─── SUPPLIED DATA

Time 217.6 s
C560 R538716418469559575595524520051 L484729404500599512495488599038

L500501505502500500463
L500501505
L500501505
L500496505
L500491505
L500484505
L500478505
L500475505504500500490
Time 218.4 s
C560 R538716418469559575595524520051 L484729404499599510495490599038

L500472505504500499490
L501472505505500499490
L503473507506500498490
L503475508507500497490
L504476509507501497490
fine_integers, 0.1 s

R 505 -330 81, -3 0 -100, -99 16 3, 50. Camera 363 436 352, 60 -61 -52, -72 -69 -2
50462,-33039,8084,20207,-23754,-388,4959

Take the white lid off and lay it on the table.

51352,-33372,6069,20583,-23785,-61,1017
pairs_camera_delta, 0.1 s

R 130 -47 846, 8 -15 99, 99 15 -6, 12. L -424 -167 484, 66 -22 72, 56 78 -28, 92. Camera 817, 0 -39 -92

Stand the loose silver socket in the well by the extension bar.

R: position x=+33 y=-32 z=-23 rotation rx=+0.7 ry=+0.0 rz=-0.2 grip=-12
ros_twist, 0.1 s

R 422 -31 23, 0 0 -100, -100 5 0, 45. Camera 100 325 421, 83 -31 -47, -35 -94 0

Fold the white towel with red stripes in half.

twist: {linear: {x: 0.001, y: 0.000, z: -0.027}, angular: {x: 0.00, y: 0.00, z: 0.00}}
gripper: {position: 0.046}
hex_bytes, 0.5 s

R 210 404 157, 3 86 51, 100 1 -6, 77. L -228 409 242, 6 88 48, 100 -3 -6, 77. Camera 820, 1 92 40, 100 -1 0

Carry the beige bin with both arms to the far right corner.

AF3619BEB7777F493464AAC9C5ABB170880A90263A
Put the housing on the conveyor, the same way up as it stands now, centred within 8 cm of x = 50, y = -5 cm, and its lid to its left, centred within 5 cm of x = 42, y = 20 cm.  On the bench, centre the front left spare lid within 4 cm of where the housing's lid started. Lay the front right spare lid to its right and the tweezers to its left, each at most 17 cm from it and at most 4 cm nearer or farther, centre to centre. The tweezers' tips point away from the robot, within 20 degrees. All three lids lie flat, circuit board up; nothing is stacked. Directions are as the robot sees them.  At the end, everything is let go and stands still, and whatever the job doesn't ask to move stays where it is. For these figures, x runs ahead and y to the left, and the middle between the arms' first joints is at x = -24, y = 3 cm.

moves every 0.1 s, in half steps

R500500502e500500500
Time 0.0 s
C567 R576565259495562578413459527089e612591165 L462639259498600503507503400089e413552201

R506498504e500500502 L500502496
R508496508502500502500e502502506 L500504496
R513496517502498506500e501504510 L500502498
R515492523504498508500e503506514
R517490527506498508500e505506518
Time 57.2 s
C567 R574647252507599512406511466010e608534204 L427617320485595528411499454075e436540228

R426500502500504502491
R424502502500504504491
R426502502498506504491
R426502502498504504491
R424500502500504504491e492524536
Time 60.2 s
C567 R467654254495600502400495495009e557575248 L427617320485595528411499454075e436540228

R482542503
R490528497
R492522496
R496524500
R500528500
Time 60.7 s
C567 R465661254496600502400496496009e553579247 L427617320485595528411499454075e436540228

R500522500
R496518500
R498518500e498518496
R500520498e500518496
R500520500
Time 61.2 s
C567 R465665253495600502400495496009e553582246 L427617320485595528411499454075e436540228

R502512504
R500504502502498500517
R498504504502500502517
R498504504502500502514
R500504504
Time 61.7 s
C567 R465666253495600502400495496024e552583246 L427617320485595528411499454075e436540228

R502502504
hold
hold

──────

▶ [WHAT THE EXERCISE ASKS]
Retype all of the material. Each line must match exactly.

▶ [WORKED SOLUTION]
Time 217.6 s
C560 R538716418469559575595524520051 L484729404500599512495488599038

L500501505502500500463
L500501505
L500501505
L500496505
L500491505
L500484505
L500478505
L500475505504500500490
Time 218.4 s
C560 R538716418469559575595524520051 L484729404499599510495490599038

L500472505504500499490
L501472505505500499490
L503473507506500498490
L503475508507500497490
L504476509507501497490
fine_integers, 0.1 s

R 505 -330 81, -3 0 -100, -99 16 3, 50. Camera 363 436 352, 60 -61 -52, -72 -69 -2
50462,-33039,8084,20207,-23754,-388,4959

Take the white lid off and lay it on the table.

51352,-33372,6069,20583,-23785,-61,1017
pairs_camera_delta, 0.1 s

R 130 -47 846, 8 -15 99, 99 15 -6, 12. L -424 -167 484, 66 -22 72, 56 78 -28, 92. Camera 817, 0 -39 -92

Stand the loose silver socket in the well by the extension bar.

R: position x=+33 y=-32 z=-23 rotation rx=+0.7 ry=+0.0 rz=-0.2 grip=-12
ros_twist, 0.1 s

R 422 -31 23, 0 0 -100, -100 5 0, 45. Camera 100 325 421, 83 -31 -47, -35 -94 0

Fold the white towel with red stripes in half.

twist: {linear: {x: 0.001, y: 0.000, z: -0.027}, angular: {x: 0.00, y: 0.00, z: 0.00}}
gripper: {position: 0.046}
hex_bytes, 0.5 s

R 210 404 157, 3 86 51, 100 1 -6, 77. L -228 409 242, 6 88 48, 100 -3 -6, 77. Camera 820, 1 92 40, 100 -1 0

Carry the beige bin with both arms to the far right corner.

AF3619BEB7777F493464AAC9C5ABB170880A90263A
Put the housing on the conveyor, the same way up as it stands now, centred within 8 cm of x = 50, y = -5 cm, and its lid to its left, centred within 5 cm of x = 42, y = 20 cm.  On the bench, centre the front left spare lid within 4 cm of where the housing's lid started. Lay the front right spare lid to its right and the tweezers to its left, each at most 17 cm from it and at most 4 cm nearer or farther, centre to centre. The tweezers' tips point away from the robot, within 20 degrees. All three lids lie flat, circuit board up; nothing is stacked. Directions are as the robot sees them.  At the end, everything is let go and stands still, and whatever the job doesn't ask to move stays where it is. For these figures, x runs ahead and y to the left, and the middle between the arms' first joints is at x = -24, y = 3 cm.

moves every 0.1 s, in half steps

R500500502e500500500
Time 0.0 s
C567 R576565259495562578413459527089e612591165 L462639259498600503507503400089e413552201

R506498504e500500502 L500502496
R508496508502500502500e502502506 L500504496
R513496517502498506500e501504510 L500502498
R515492523504498508500e503506514
R517490527506498508500e505506518
Time 57.2 s
C567 R574647252507599512406511466010e608534204 L427617320485595528411499454075e436540228

R426500502500504502491
R424502502500504504491
R426502502498506504491
R426502502498504504491
R424500502500504504491e492524536
Time 60.2 s
C567 R467654254495600502400495495009e557575248 L427617320485595528411499454075e436540228

R482542503
R490528497
R492522496
R496524500
R500528500
Time 60.7 s
C567 R465661254496600502400496496009e553579247 L427617320485595528411499454075e436540228

R500522500
R496518500
R498518500e498518496
R500520498e500518496
R500520500
Time 61.2 s
C567 R465665253495600502400495496009e553582246 L427617320485595528411499454075e436540228

R502512504
R500504502502498500517
R498504504502500502517
R498504504502500502514
R500504504
Time 61.7 s
C567 R465666253495600502400495496024e552583246 L427617320485595528411499454075e436540228

R502502504
hold
hold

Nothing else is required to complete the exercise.